Ese hombre no deja de mirarme; me fastidia. Se
da demasiada importancia para su talla. Por fin la criada
decide servirlo. Levanta perezosamente el gran brazo
negro, alcanza la botella y la lleva junto con un vaso.
Aquí está, señor.
Señor Achille dice él con urbanidad.
La criada sirve sin responder; de pronto el hombre
se saca el dedo de la nariz y apoya las dos manos
abiertas en la mesa. Ha echado la cabeza hacia atrás
y le brillan los ojos. Dice, con voz fría:
Pobre mujer.
La criada se sobresalta y yo también me
sobresalto; la expresión del hombre es indefinible, de
asombro tal vez, como si fuera otro el que acaba de
hablar.
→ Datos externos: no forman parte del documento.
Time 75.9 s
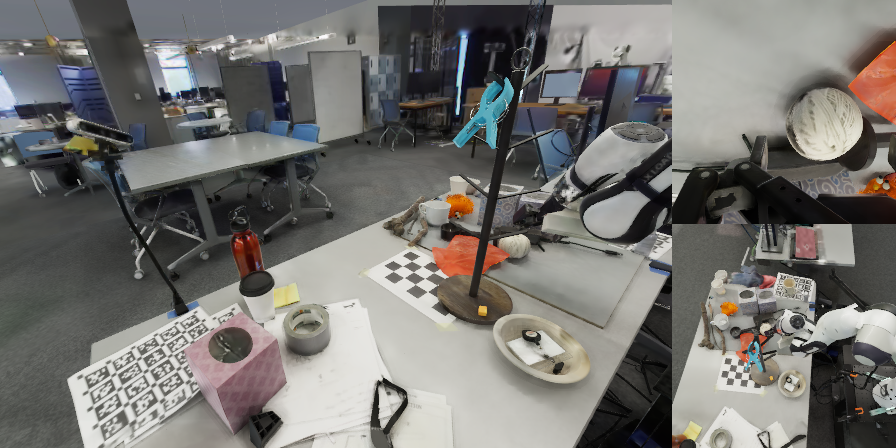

Los tres estamos incómodos.
La gorda criada es la primera en recobrarse; le
falta imaginación. Mira de arriba abajo al señor Achille
con dignidad; sabe que le bastaría una sola mano para
arrancarlo del asiento y arrojarlo afuera.
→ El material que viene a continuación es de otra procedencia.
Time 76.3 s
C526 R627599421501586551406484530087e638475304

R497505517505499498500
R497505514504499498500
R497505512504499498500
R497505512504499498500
¿Y por qué voy a ser una pobre mujer? Él
vacila. La mira desconcertado y ríe. Su rostro se pliega
en mil arrugas; hace movimientos ligeros con el puño:
Le ha molestado. Uno dice pobre mujer, sin
intención. Pero ella le vuelve la espalda y se mete detrás
del mostrador: está realmente ofendida. El hombre ríe
todavía:
¡Ja, ja! Se me escapó. ¿Está enojada? Está
enojada dice, dirigiéndose vagamente a mí.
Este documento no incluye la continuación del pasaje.